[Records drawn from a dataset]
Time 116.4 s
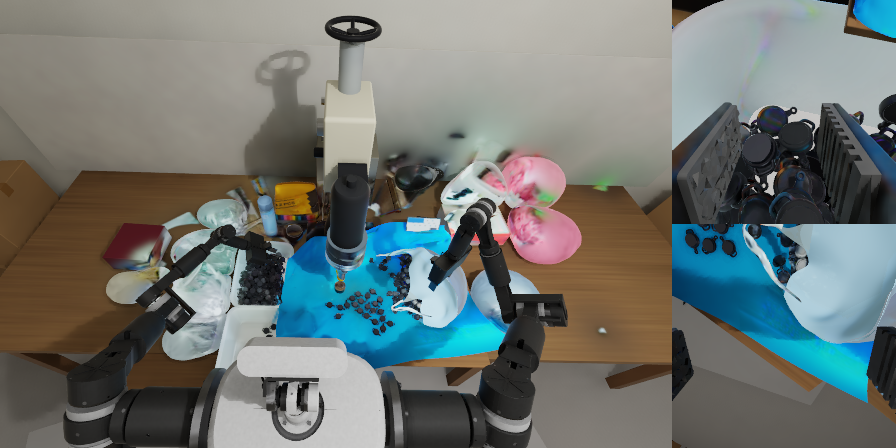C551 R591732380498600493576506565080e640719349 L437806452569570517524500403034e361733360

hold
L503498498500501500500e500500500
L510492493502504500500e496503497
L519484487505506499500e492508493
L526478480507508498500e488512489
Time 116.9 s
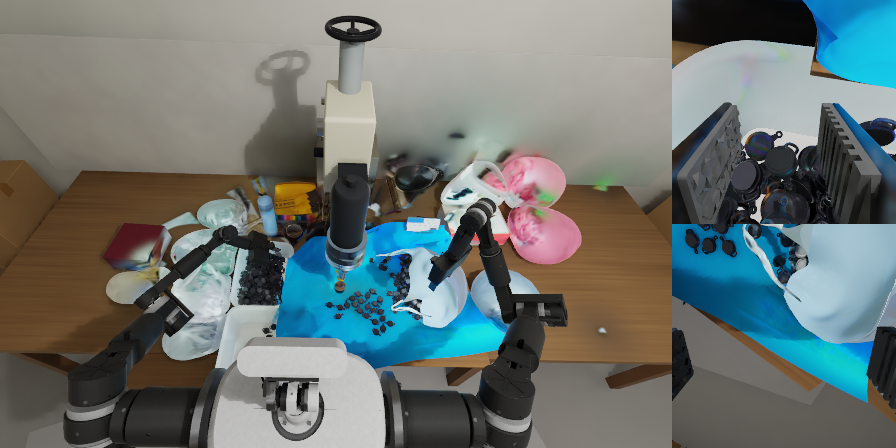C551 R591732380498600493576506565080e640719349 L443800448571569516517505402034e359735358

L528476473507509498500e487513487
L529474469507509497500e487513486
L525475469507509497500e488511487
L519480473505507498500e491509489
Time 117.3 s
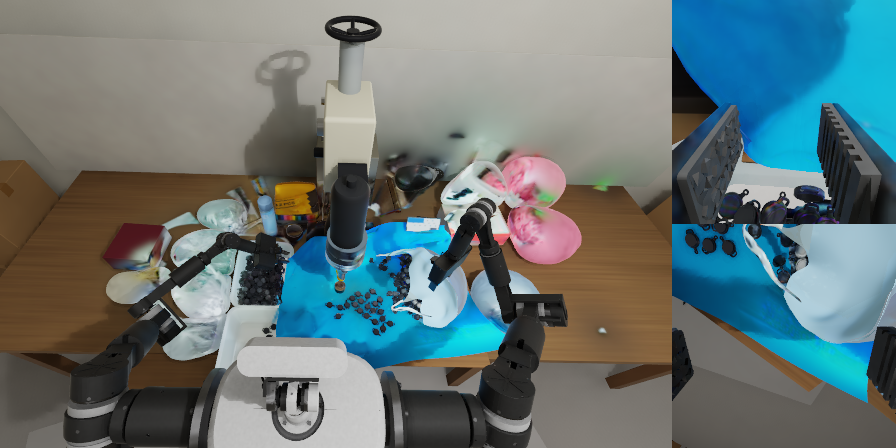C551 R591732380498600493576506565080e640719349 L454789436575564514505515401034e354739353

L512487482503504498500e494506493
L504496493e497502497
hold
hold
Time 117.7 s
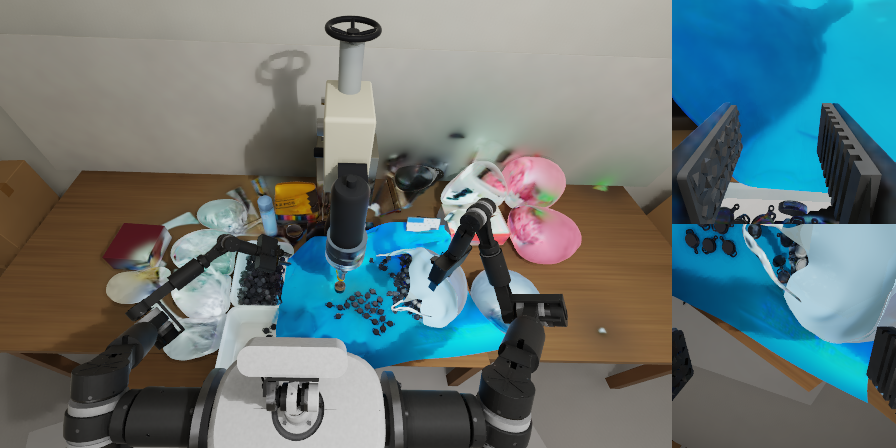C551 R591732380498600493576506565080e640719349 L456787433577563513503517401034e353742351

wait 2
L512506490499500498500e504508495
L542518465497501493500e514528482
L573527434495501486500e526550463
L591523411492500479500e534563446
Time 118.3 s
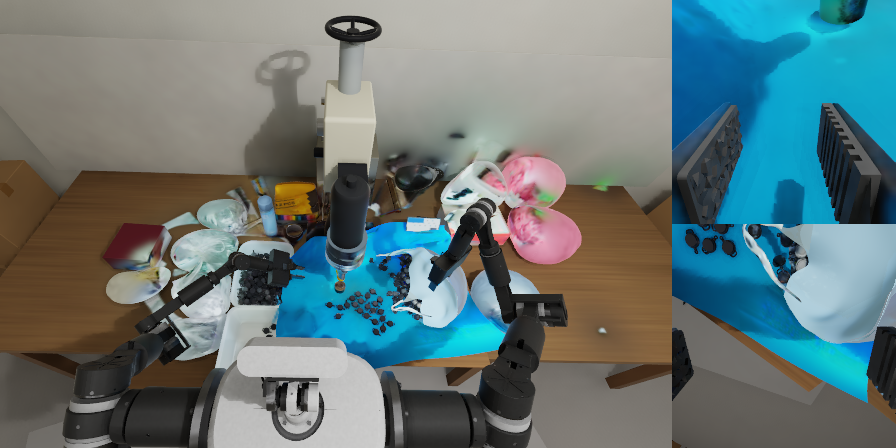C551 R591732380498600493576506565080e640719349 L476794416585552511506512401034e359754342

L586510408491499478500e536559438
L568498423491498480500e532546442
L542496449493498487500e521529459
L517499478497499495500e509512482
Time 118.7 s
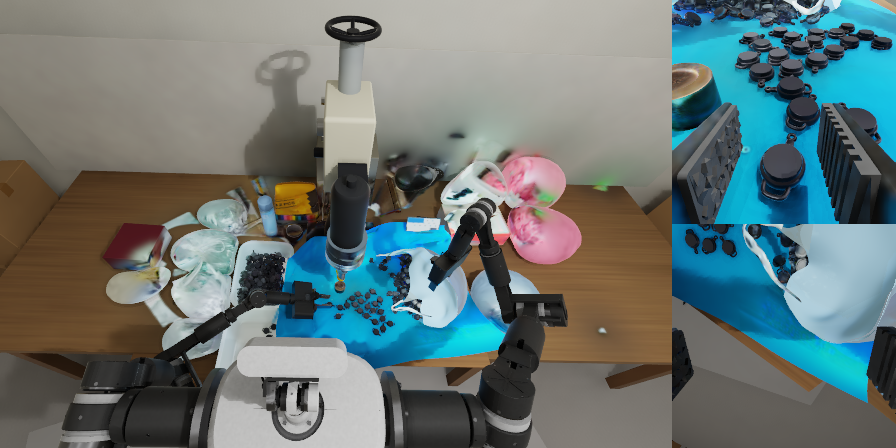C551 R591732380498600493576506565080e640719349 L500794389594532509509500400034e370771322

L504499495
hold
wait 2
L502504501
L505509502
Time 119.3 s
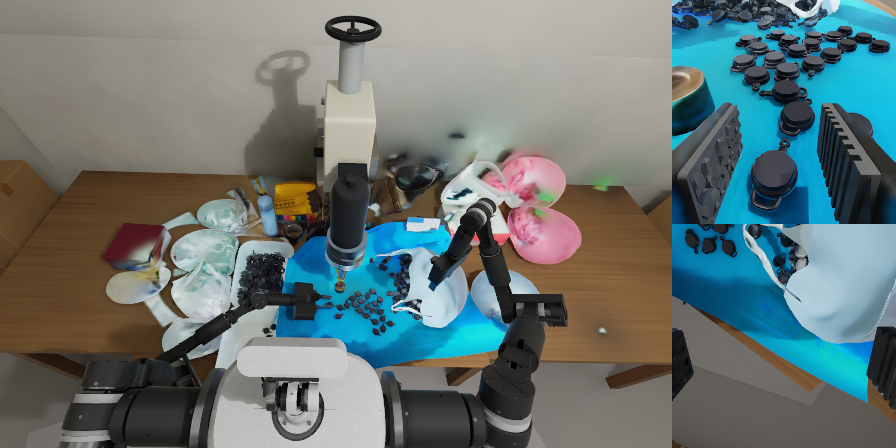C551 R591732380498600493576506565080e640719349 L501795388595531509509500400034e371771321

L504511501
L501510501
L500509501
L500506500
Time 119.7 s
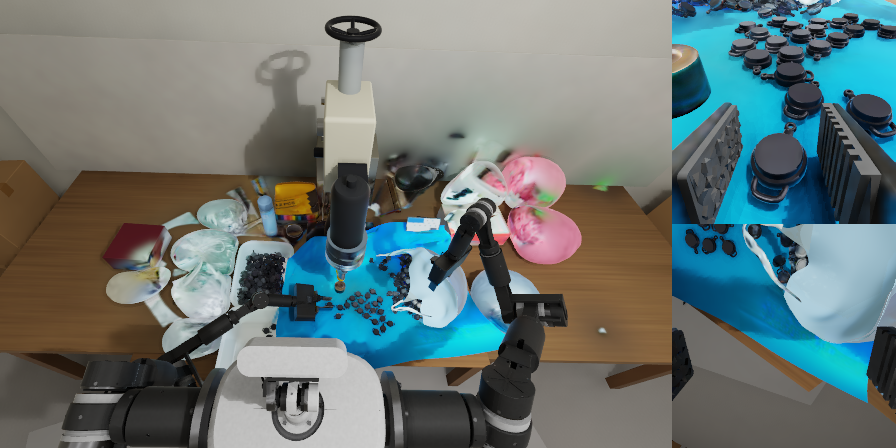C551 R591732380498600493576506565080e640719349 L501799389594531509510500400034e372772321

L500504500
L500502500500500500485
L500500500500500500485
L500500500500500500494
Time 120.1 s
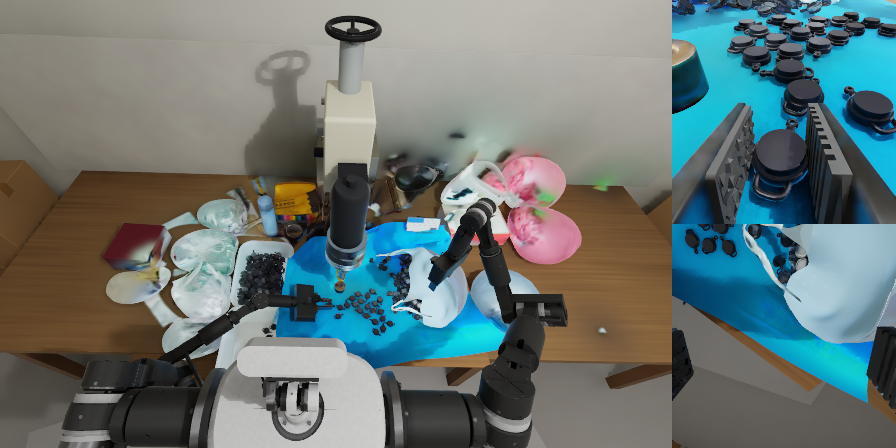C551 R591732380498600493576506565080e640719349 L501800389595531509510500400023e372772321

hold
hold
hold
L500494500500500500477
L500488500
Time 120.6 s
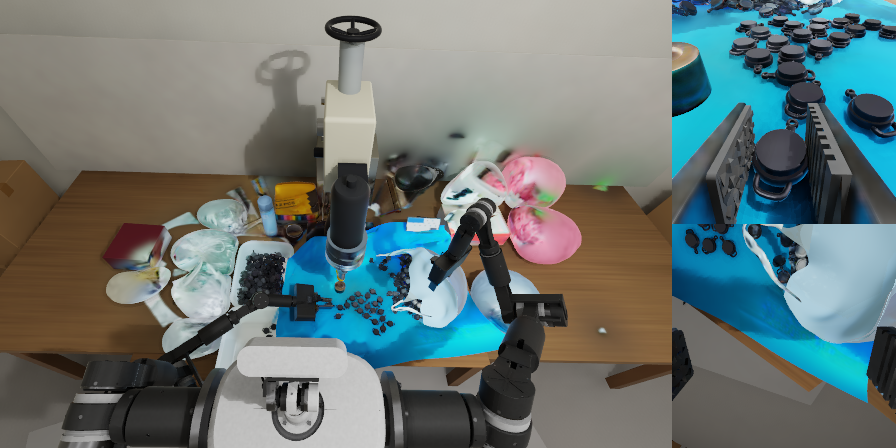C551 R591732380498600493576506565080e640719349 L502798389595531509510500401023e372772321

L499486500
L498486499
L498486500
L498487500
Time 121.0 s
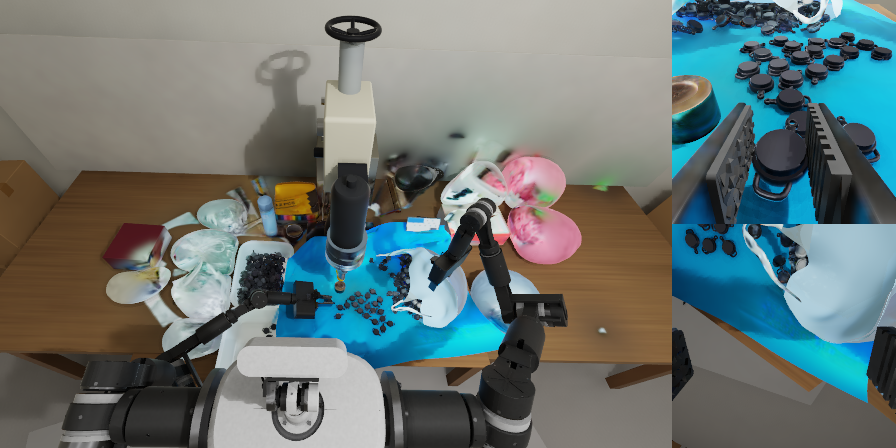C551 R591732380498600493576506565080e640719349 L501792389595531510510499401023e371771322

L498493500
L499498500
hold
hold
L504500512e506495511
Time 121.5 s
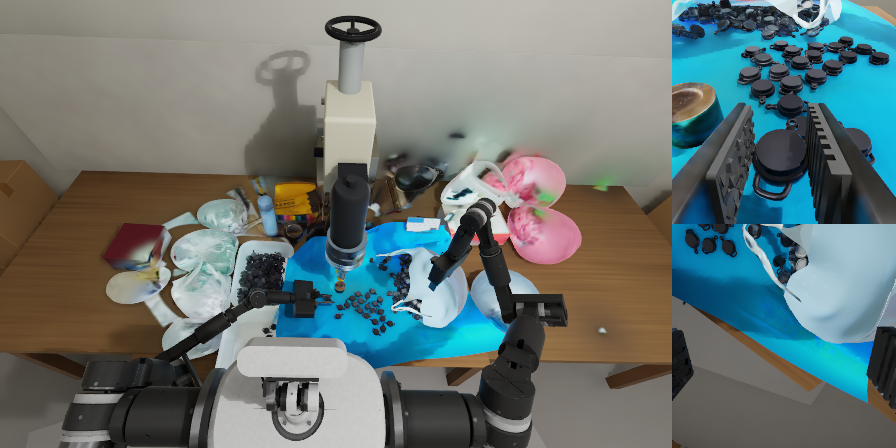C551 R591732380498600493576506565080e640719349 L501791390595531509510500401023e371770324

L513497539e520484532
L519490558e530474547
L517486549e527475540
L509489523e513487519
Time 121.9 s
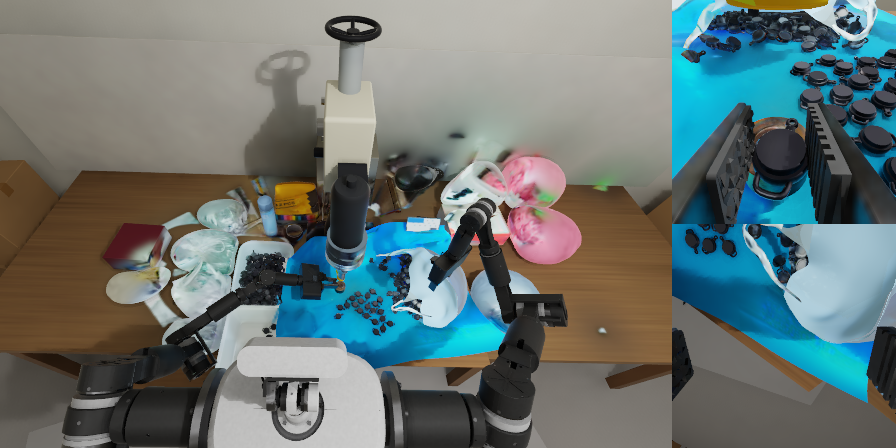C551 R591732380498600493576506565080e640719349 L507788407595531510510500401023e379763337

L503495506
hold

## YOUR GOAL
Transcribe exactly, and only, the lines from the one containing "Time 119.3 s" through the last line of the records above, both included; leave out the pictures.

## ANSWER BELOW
Time 119.3 s
C551 R591732380498600493576506565080e640719349 L501795388595531509509500400034e371771321

L504511501
L501510501
L500509501
L500506500
Time 119.7 s
C551 R591732380498600493576506565080e640719349 L501799389594531509510500400034e372772321

L500504500
L500502500500500500485
L500500500500500500485
L500500500500500500494
Time 120.1 s
C551 R591732380498600493576506565080e640719349 L501800389595531509510500400023e372772321

hold
hold
hold
L500494500500500500477
L500488500
Time 120.6 s
C551 R591732380498600493576506565080e640719349 L502798389595531509510500401023e372772321

L499486500
L498486499
L498486500
L498487500
Time 121.0 s
C551 R591732380498600493576506565080e640719349 L501792389595531510510499401023e371771322

L498493500
L499498500
hold
hold
L504500512e506495511
Time 121.5 s
C551 R591732380498600493576506565080e640719349 L501791390595531509510500401023e371770324

L513497539e520484532
L519490558e530474547
L517486549e527475540
L509489523e513487519
Time 121.9 s
C551 R591732380498600493576506565080e640719349 L507788407595531510510500401023e379763337

L503495506
hold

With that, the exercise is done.